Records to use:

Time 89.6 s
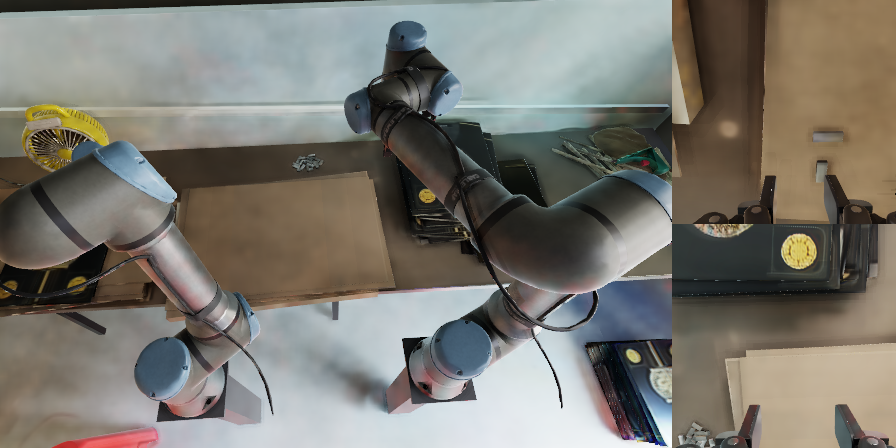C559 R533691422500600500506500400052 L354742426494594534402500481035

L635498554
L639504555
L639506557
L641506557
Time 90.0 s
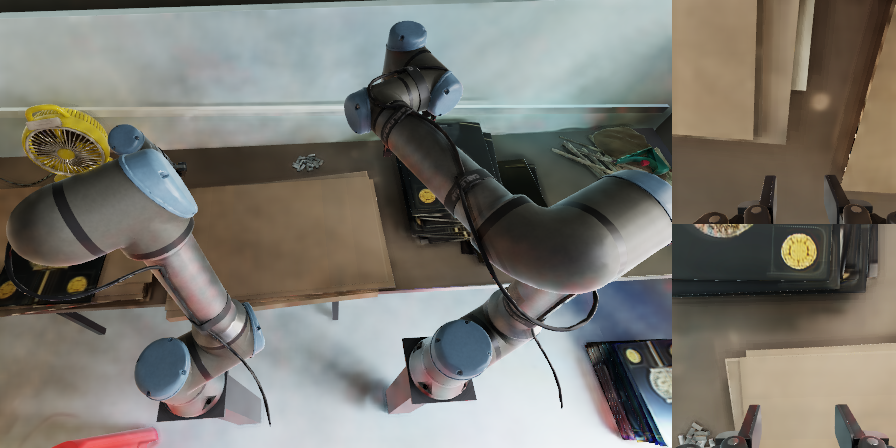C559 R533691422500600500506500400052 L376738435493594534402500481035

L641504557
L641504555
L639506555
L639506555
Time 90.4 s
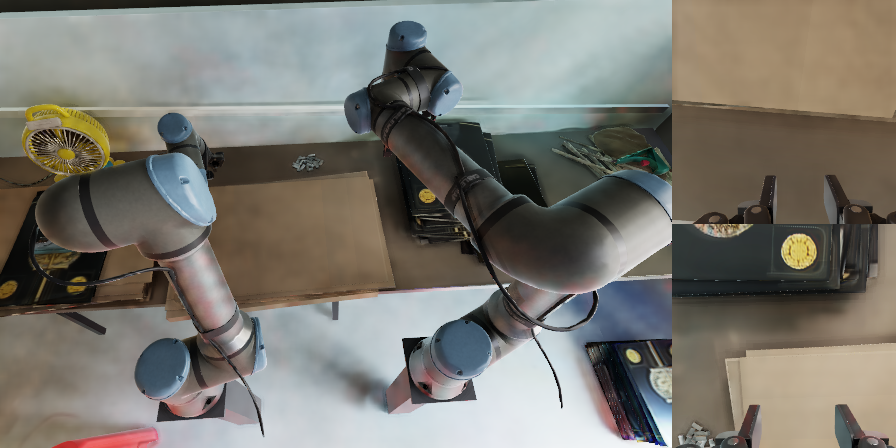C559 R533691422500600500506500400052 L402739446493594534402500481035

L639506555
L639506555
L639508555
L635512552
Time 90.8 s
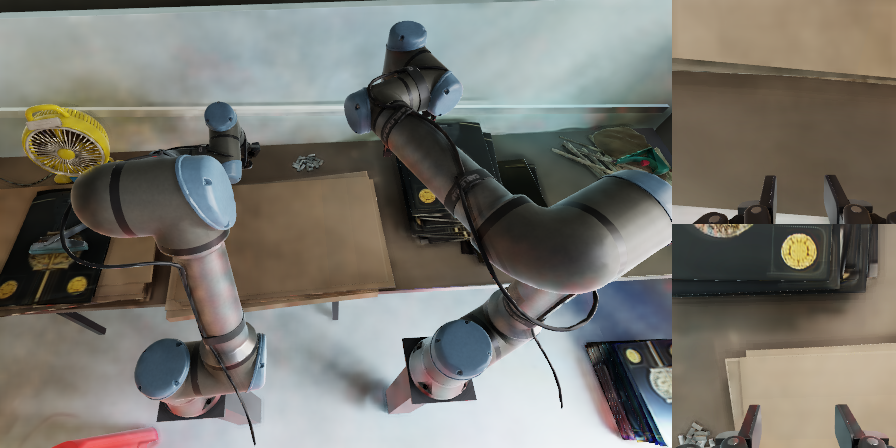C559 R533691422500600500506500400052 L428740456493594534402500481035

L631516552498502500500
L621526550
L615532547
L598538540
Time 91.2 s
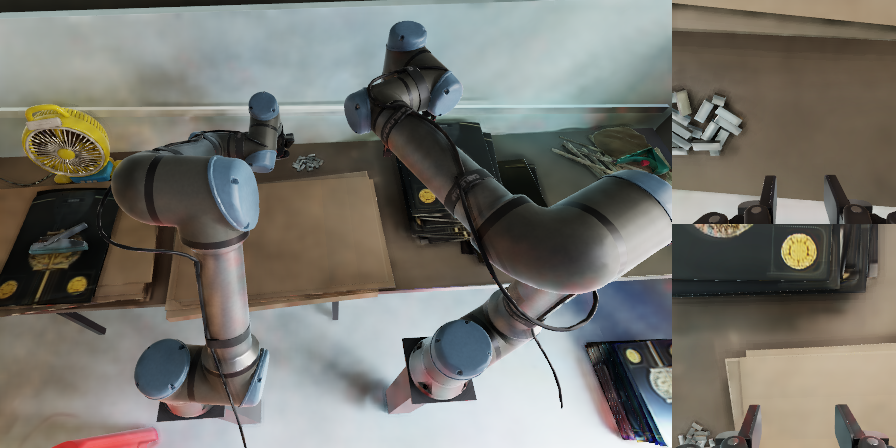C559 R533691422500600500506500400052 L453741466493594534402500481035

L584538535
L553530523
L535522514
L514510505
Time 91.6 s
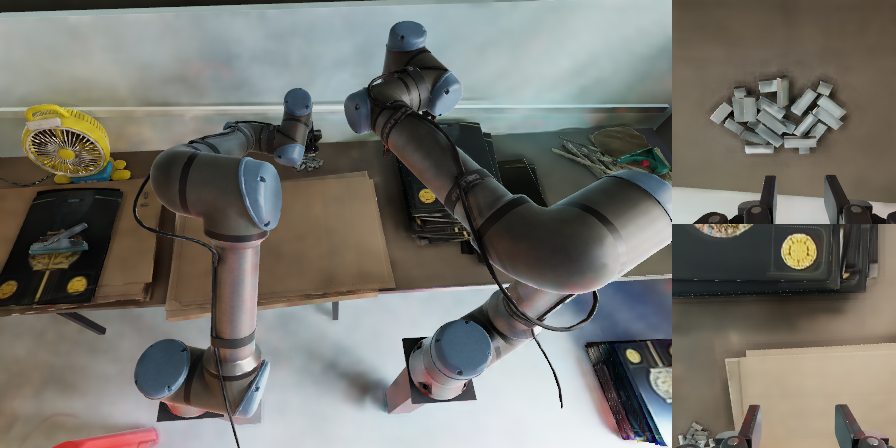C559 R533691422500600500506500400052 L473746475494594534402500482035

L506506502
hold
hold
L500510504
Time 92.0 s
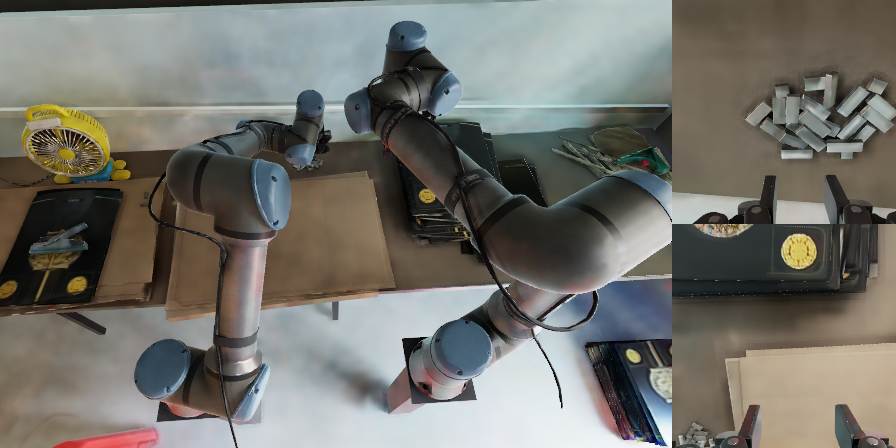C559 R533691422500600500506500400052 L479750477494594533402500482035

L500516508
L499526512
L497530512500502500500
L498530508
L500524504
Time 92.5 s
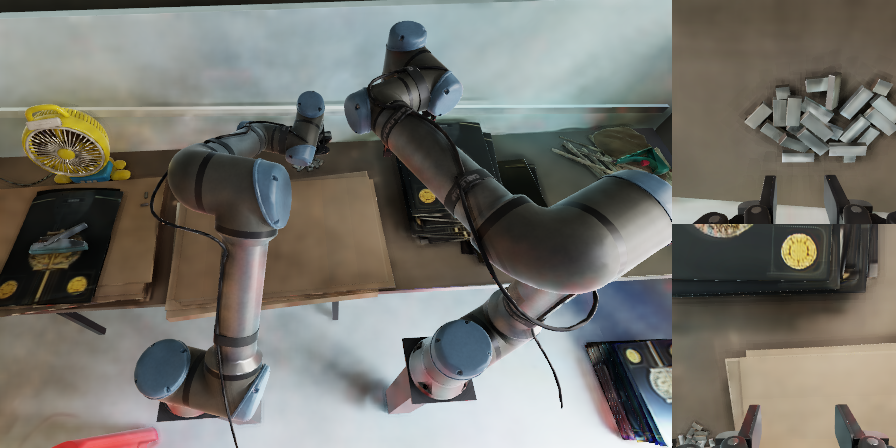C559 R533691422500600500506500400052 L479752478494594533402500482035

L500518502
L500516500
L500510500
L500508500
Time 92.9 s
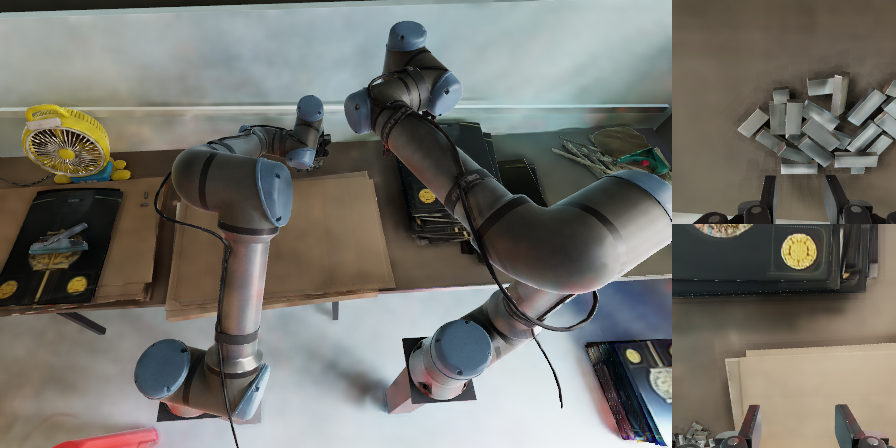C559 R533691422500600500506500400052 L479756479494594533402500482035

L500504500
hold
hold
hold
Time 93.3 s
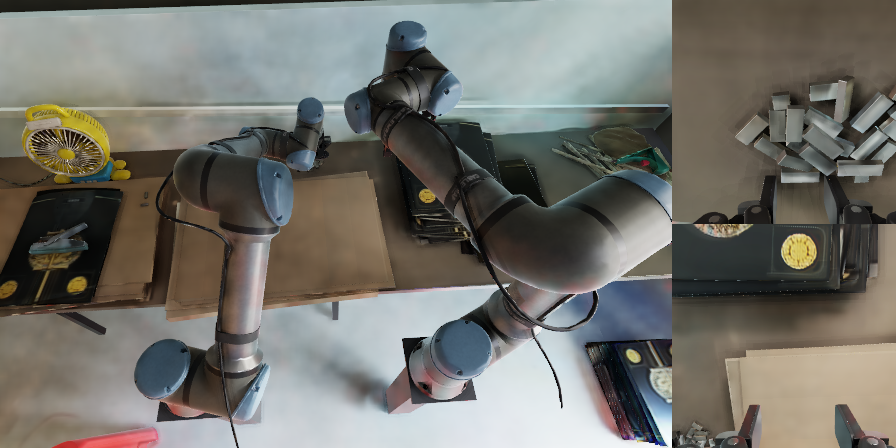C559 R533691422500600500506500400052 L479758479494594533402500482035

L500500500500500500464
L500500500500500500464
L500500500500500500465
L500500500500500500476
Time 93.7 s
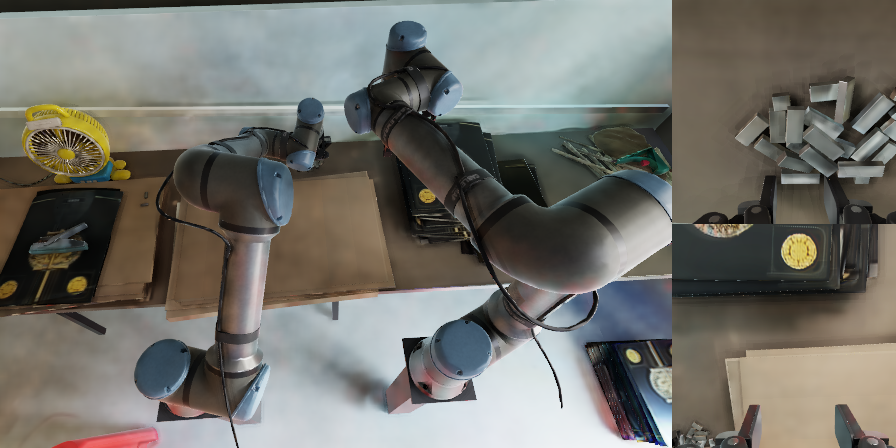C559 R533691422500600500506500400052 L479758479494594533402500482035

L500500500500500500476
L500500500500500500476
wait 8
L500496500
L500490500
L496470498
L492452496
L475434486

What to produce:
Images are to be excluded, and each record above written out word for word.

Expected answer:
Time 89.6 s
C559 R533691422500600500506500400052 L354742426494594534402500481035

L635498554
L639504555
L639506557
L641506557
Time 90.0 s
C559 R533691422500600500506500400052 L376738435493594534402500481035

L641504557
L641504555
L639506555
L639506555
Time 90.4 s
C559 R533691422500600500506500400052 L402739446493594534402500481035

L639506555
L639506555
L639508555
L635512552
Time 90.8 s
C559 R533691422500600500506500400052 L428740456493594534402500481035

L631516552498502500500
L621526550
L615532547
L598538540
Time 91.2 s
C559 R533691422500600500506500400052 L453741466493594534402500481035

L584538535
L553530523
L535522514
L514510505
Time 91.6 s
C559 R533691422500600500506500400052 L473746475494594534402500482035

L506506502
hold
hold
L500510504
Time 92.0 s
C559 R533691422500600500506500400052 L479750477494594533402500482035

L500516508
L499526512
L497530512500502500500
L498530508
L500524504
Time 92.5 s
C559 R533691422500600500506500400052 L479752478494594533402500482035

L500518502
L500516500
L500510500
L500508500
Time 92.9 s
C559 R533691422500600500506500400052 L479756479494594533402500482035

L500504500
hold
hold
hold
Time 93.3 s
C559 R533691422500600500506500400052 L479758479494594533402500482035

L500500500500500500464
L500500500500500500464
L500500500500500500465
L500500500500500500476
Time 93.7 s
C559 R533691422500600500506500400052 L479758479494594533402500482035

L500500500500500500476
L500500500500500500476
wait 8
L500496500
L500490500
L496470498
L492452496
L475434486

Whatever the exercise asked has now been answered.